Joint Secretary and Member (Investment Promotion) of BEPZA M Nazrul Islam and Chief Executive Officer of Queen South Textile Mills Jamie Wong signed the agreement on behalf of their respective sides.
Queen South Textile Mills, which will employ about 2450 Bangladesh nationals, will annually produce 10 million pounds of yarn and 3 million pieces of knitted garments.
It may be mentioned that China is the third highest investor in the EPZs of Bangladesh with 22 industries having an investment of US$ 96.52 million. Meanwhile, Bangladesh and Japan will invest US$ 479,000 in a machine-parts factory to be set up in the Chittagong Export Processing Zone.



COLOMBIA

FREE TRADE AGREEMENT WITH THE US

Already enjoying a surge in exports to the United States, Colombia's apparel industry warmly welcomed the announcement of a future free trade agreement. Investment in textile and apparel facilities could be further boosted, allowing competing with China and Central American countries.
Colombia's apparel exports to the United States fell in 2002 after competitors from Central America were granted a duty-free entry into the United States. They clearly rebounded in 2003 after Colombia and other Andean countries (Peru, Ecuador, Bolivia) were offered a similar treatment.
With Washington currently negotiating a free trade agreement with five Central American countries, Bogota could fear a new setback on the US market.Colombian apparel exporters already take advantage of a US duty-free entry under a preferential treatment, known as Andean Trade Preference and Drug Eradication Act (ATPDEA).
Since the ATPDEA was expected expiring by the end of 2006, the free trade agreement will eliminate uncertainty in trade relations between the two countries. The US Congress was very long in renewing a previous preferential treatment called ATPA (Andean Trade Preference Act).



CAMBODIA

14% RISE IN ITS US QUOTAS

A 14% rise in its US quotas granted by the Washington after labour conditions further improved in the low-cost country Cambodia. However, the increase in US limits will not help Cambodia in competing with China in the post-quota era.
For the last time, the United States offered Cambodia an accelerated growth in US quotas after working conditions apparently improved in apparel plants.
Under a bilateral agreement concluded in January 1999, the basic level of US limits may be more or less raised depending on working conditions. Under the same agreement, the International Labour Organisation (ILO) was asked to monitor garment factories and releasing an annual report on working conditions.
As a result, Washington raised by 14% its textile quotas on imports from Cambodia, much more than the basic increase but less than a maximum 18% jump in limits. These quotas may be again changed in the short term, however, since Cambodia is now joining the WTO after being accepted by member countries in September in Cancun.



CHINA

TEXTILE INDUSTRY FACING COMPLAINTS FROM EU

Europe's textile industry is urging the European Union to clamp down on surging Chinese exports, in a sign of mounting concerns over China's assertiveness as a global trade power. Less than two months after the US took action to restrict trade with China, European industry leaders said they planned a formal complaint to the European Commission as a test case that could trigger other calls for protection. The European industry move came as China imposed dumping duties of up to 55% on steel imports from five countries - a further sign of Beijing's increasingly aggressive protectionism.
China has long been the biggest target of anti-dumping actions by other countries. However, it began launching its own anti-dumping cases - against imports priced at allegedly unfair levels - only in 2002.
The complaint over textiles is fresh evidence of concern in Europe and the US about growing competition from China, which is estimated last year to have become the world's third biggest exporter and importer. Washington announced import restrictions on several types of textiles and clothing from China in November, claiming a dramatic rise in Chinese imports was destroying American jobs.
Brussels has so far adopted a more cautious tone. However, the textiles complaint, which may trigger a formal Commission investigation, will add to pressure for a tougher European trade stance towards China.

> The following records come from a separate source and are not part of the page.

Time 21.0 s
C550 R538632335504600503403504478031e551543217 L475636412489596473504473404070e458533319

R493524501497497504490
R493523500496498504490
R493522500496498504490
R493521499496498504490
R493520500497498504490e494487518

SLIGHT COTTON DROP IN OUTPUT

China's leading cotton-producing area is expected to produce 782,700 tons of cotton during 2003-2004, close to that of 800,000 tons for last year, local officials said.
Officials with Agriculture Bureau of the Xinjiang Production and Construction Corps, which dominates commercial farming in the Xinjiang Uygur Autonomous Region, said the acreage under cotton for this year was close to 450,000 hacters, 13,300 hacters more than last year. Xinjiang has been the biggest producer of quality cotton in China.
New growing technology, including high-density, high-yielding planting technology and dripping irrigation technology, was used this year on scales much larger than last year, which has helped make up for the losses caused by natural disasters.



DOMINICAN REPUBLIC

US APPAREL DUTY-FREE NEGOTIATIONS

The United States and the Dominican Republic are initiating free trade negotiations. The new agreement will not boost Dominican apparel exports, however, only limiting an expected decline in shipments to the US market.

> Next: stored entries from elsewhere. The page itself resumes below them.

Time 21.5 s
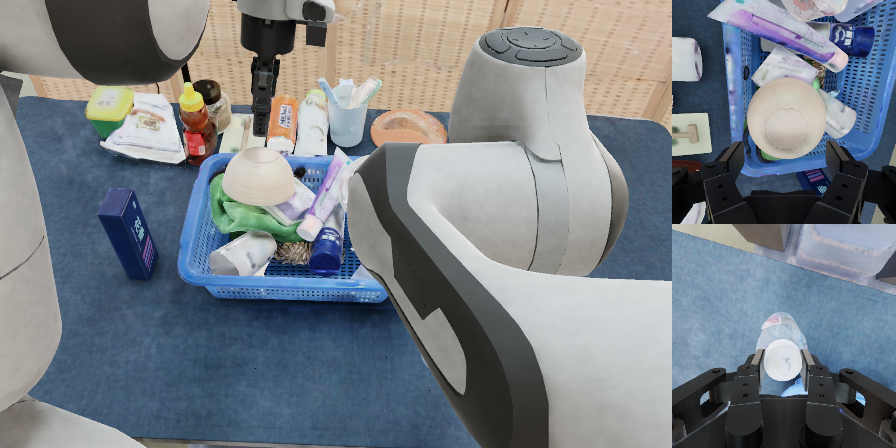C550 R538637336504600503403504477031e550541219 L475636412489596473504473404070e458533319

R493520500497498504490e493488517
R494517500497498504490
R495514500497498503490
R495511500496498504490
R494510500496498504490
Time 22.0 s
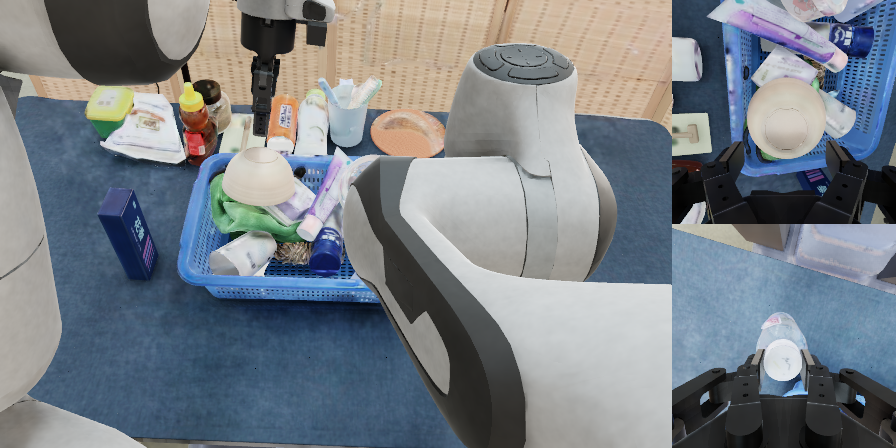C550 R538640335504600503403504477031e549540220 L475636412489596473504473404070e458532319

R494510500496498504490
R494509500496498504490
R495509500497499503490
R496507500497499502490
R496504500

The negotiations could be rapidly completed. A large part of provisions will be similar to those already included into the free trade agreement concluded between the United States and four Central American countries by the end of last year.

The Dominican Republic, could, therefore benefit from the cumulating in rules of origin already granted by Washington to El Salvador, Guatemala, Honduras and Nicaragua, including the possible use of textile materials from Mexico and Canada




HONG KONG

SHIPMENTS OF DENIM FABRICS DECLINED IN 2003

Hong Kong's re-exports of denim fabrics again declined during the year 2003 in volume terms. Demand from Bangladesh continued sliding while Hong Kong imported more fabrics from India, the Philippines or Indonesia before re-exporting them to other countries and mainly to China. Hong Kong's trade in cotton denim fabrics further fell in the year, according to data compiled from official trade statistics.
In sharp contrast with lower sales to Asian countries, Hong Kong continued gaining shares in Nicaragua and Lesotho. Re-exports of denim fabrics to these countries were up 138% and 161% respectively. India, the Philippines and Indonesia enjoyed a rise of between 36% and 42% in shipments to Hong Kong during the period.



INDIA

KARNATAKA TEXTILE INDUSTRY SEEKS GOVT HELP

Karnataka's textile industry should focus on modernisation and up gradation of its facilities to combat upcoming competition, said Assistant Director for textiles, Coimbatore, V K Narayanan Nair. In view of the imminent opening up of the domestic textile industry in 2004, he said that it was appropriate time for the industry in the state to focus on improving infrastructure.
The textile industry in Karnataka has been sinking because of lack of encouragement from the government, according to Mr T V Maruthi, Member of Federation of Karnataka Chambers of Commerce and Industry (FKCCI). Governments in Maharashtra, Gujarat and Tamil Nadu provide subsidised power and industrial sheds at concessional rates and Karnataka should do the same.
Karnataka has 90,000 power looms. However, they were being sold to neighbouring states because of a lack of capital for up gradation. The state would not be able to compete with neighbouring states unless the industry could modernise itself.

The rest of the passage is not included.